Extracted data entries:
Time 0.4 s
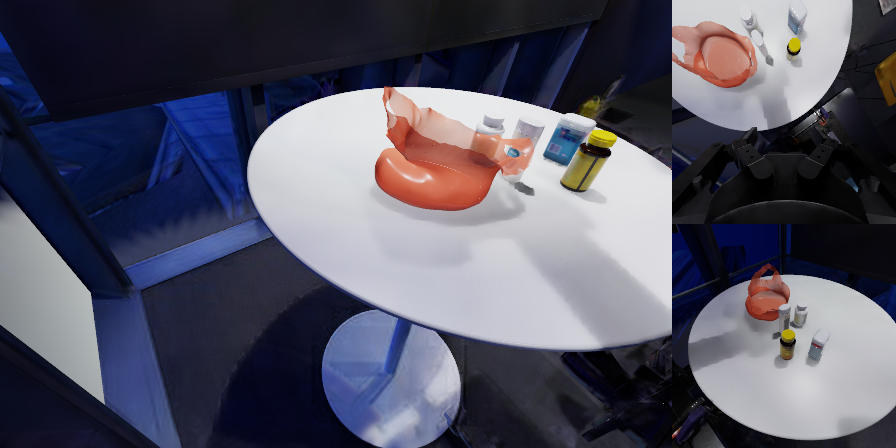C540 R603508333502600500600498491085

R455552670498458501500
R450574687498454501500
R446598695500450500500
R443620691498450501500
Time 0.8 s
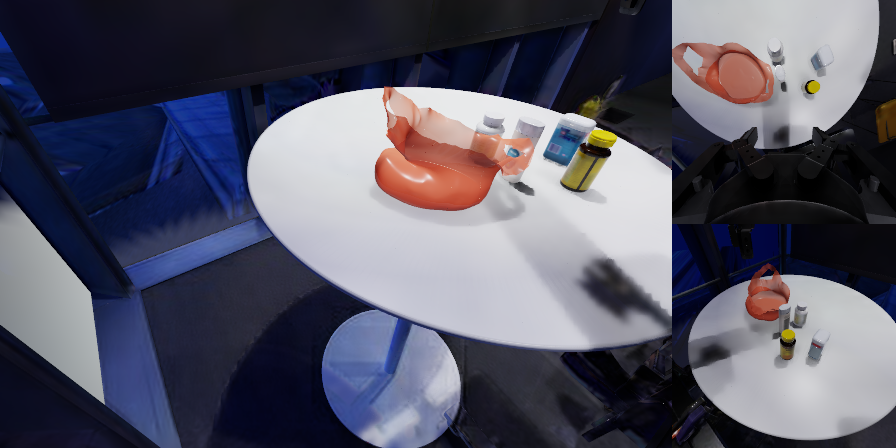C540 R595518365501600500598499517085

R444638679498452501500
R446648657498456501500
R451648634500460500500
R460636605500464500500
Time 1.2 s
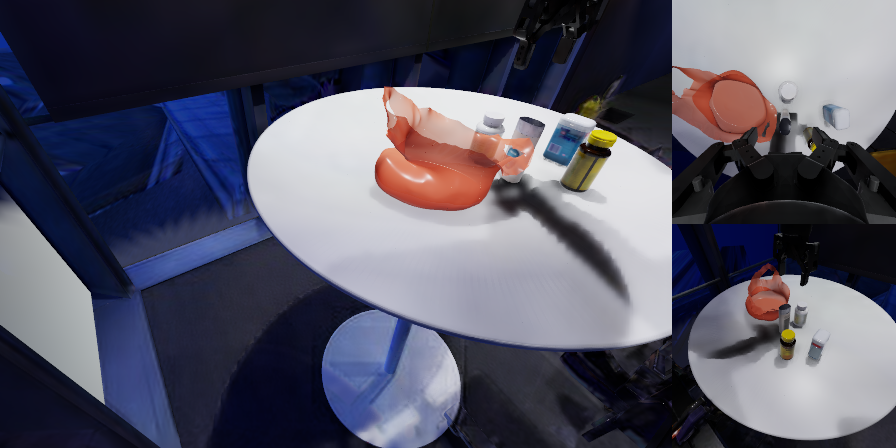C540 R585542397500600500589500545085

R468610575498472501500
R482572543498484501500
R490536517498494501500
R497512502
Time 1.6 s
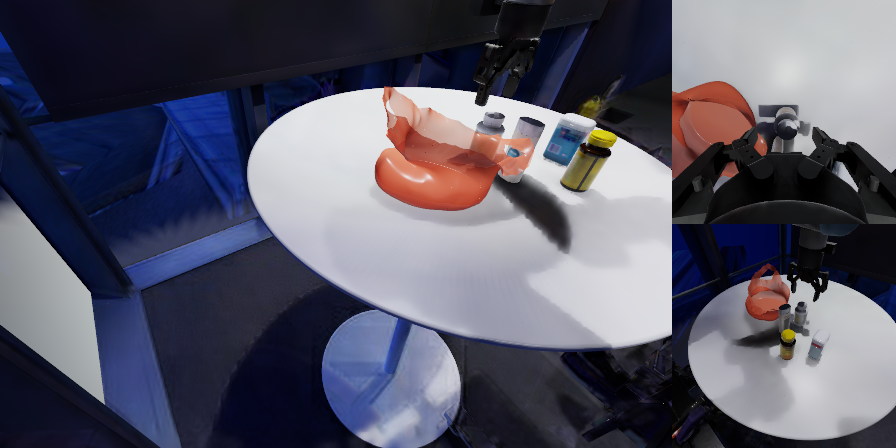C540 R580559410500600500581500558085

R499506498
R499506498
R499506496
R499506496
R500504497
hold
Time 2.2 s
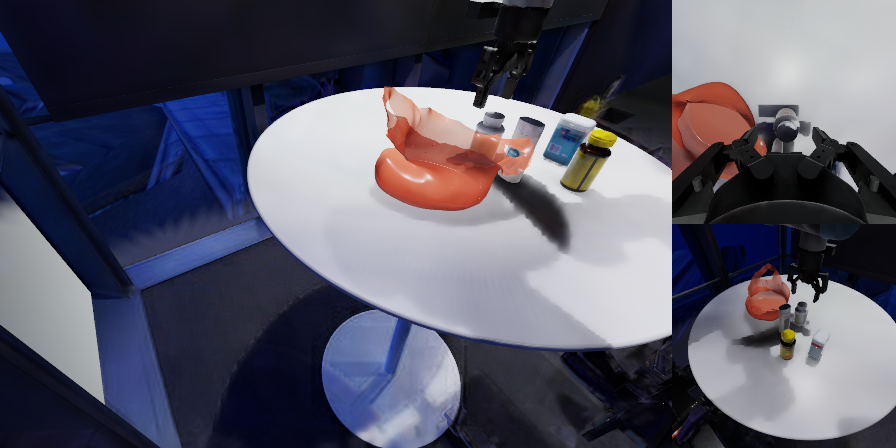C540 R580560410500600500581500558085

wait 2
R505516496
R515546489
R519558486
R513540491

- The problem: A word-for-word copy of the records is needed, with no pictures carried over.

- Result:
Time 0.4 s
C540 R603508333502600500600498491085

R455552670498458501500
R450574687498454501500
R446598695500450500500
R443620691498450501500
Time 0.8 s
C540 R595518365501600500598499517085

R444638679498452501500
R446648657498456501500
R451648634500460500500
R460636605500464500500
Time 1.2 s
C540 R585542397500600500589500545085

R468610575498472501500
R482572543498484501500
R490536517498494501500
R497512502
Time 1.6 s
C540 R580559410500600500581500558085

R499506498
R499506498
R499506496
R499506496
R500504497
hold
Time 2.2 s
C540 R580560410500600500581500558085

wait 2
R505516496
R515546489
R519558486
R513540491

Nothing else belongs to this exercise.